From: Jakub Kicinski <jakub.kicinski@netronome.com> Date: Wed, 12 Jun 2019 11:51:21 -0700 > Brendan reports that the use of netem's packet corruption capability > leads to strange crashes. This seems to be caused by > commit d66280b12bd7 ("net: netem: use a list in addition to rbtree") > which uses skb->next pointer to construct a fast-path queue of > in-order skbs. > > Packet corruption code has to invoke skb_gso_segment() in case > of skbs in need of GSO. skb_gso_segment() returns a list of > skbs. If next pointers of the skbs on that list do not get cleared > fast path list goes into the weeds and tries to access the next > segment skb multiple times. > > Reported-by: Brendan Galloway <brendan.galloway@netronome.com> > Fixes: d66280b12bd7 ("net: netem: use a list in addition to rbtree") > Signed-off-by: Jakub Kicinski <jakub.kicinski@netronome.com> > Reviewed-by: Dirk van der Merwe <dirk.vandermerwe@netronome.com> Please rework the commit message a bit to make things cleared, your ascii diagrams would be great. :)

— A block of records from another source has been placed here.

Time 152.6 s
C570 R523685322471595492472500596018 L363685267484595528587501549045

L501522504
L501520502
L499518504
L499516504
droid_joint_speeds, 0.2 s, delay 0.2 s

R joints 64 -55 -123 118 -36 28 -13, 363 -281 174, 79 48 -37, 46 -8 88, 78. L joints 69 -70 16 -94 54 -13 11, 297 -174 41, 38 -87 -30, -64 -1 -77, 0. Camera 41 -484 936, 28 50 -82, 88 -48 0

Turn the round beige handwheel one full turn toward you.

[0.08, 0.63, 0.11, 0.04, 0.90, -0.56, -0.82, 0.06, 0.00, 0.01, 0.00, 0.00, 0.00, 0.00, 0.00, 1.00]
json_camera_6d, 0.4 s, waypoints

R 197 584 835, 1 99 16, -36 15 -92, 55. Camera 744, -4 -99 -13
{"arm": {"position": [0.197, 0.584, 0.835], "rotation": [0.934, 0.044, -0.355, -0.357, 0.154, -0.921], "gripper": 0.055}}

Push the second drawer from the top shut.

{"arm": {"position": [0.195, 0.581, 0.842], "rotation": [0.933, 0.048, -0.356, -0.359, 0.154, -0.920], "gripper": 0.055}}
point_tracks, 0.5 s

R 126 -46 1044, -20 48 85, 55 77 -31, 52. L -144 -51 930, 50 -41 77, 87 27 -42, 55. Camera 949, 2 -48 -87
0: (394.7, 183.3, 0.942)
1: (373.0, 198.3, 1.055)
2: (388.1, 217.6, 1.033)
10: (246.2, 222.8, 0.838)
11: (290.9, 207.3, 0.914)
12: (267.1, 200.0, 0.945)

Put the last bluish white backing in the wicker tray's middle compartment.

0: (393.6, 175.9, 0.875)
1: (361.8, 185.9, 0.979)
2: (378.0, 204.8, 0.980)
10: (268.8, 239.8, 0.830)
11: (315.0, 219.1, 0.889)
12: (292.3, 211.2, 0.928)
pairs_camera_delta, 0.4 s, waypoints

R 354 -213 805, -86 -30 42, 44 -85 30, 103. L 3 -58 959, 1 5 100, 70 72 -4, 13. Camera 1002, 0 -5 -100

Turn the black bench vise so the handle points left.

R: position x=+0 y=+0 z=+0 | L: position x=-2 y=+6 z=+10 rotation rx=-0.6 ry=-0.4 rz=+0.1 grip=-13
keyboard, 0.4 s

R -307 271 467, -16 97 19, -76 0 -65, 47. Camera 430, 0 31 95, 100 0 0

On Fri, 14 Jun 2019 19:08:08 -0700 (PDT), David Miller wrote: > From: Jakub Kicinski <jakub.kicinski@netronome.com> > Date: Wed, 12 Jun 2019 11:51:21 -0700 > > > Brendan reports that the use of netem's packet corruption capability > > leads to strange crashes. This seems to be caused by > > commit d66280b12bd7 ("net: netem: use a list in addition to rbtree") > > which uses skb->next pointer to construct a fast-path queue of > > in-order skbs. > > > > Packet corruption code has to invoke skb_gso_segment() in case > > of skbs in need of GSO. skb_gso_segment() returns a list of > > skbs. If next pointers of the skbs on that list do not get cleared > > fast path list goes into the weeds and tries to access the next > > segment skb multiple times. > > > > Reported-by: Brendan Galloway <brendan.galloway@netronome.com> > > Fixes: d66280b12bd7 ("net: netem: use a list in addition to rbtree") > > Signed-off-by: Jakub Kicinski <jakub.kicinski@netronome.com> > > Reviewed-by: Dirk van der Merwe <dirk.vandermerwe@netronome.com> > > Please rework the commit message a bit to make things cleared, your > ascii diagrams would be great. :) In process of rewriting the commit message I found a memory leak, and the backlog accounting is also buggy in the segmentation path qdisc netem 8001: root refcnt 64 limit 100 delay 19us corrupt 1% Sent 30237896 bytes 19895 pkt (dropped 1885, overlimits 0 requeues 287) backlog 0b 99p requeues 287 ^^^^^^ 99 packets but 0 bytes I need an internal review, and will repost soon. I need to stop looking for bugs here 🙈
diff --git a/net/sched/sch_netem.c b/net/sched/sch_netem.c index 956ff3da81f4..1fd4405611e5 100644 --- a/net/sched/sch_netem.c +++ b/net/sched/sch_netem.c @@ -494,16 +494,13 @@ static int netem_enqueue(struct sk_buff *skb, struct Qdisc *sch, */ if (q->corrupt && q->corrupt >= get_crandom(&q->corrupt_cor)) { if (skb_is_gso(skb)) { - segs = netem_segment(skb, sch, to_free); - if (!segs) + skb = netem_segment(skb, sch, to_free); + if (!skb) return rc_drop; - } else { - segs = skb; + segs = skb->next; + skb_mark_not_on_list(skb); } - skb = segs; - segs = segs->next; - skb = skb_unshare(skb, GFP_ATOMIC); if (unlikely(!skb)) { qdisc_qstats_drop(sch);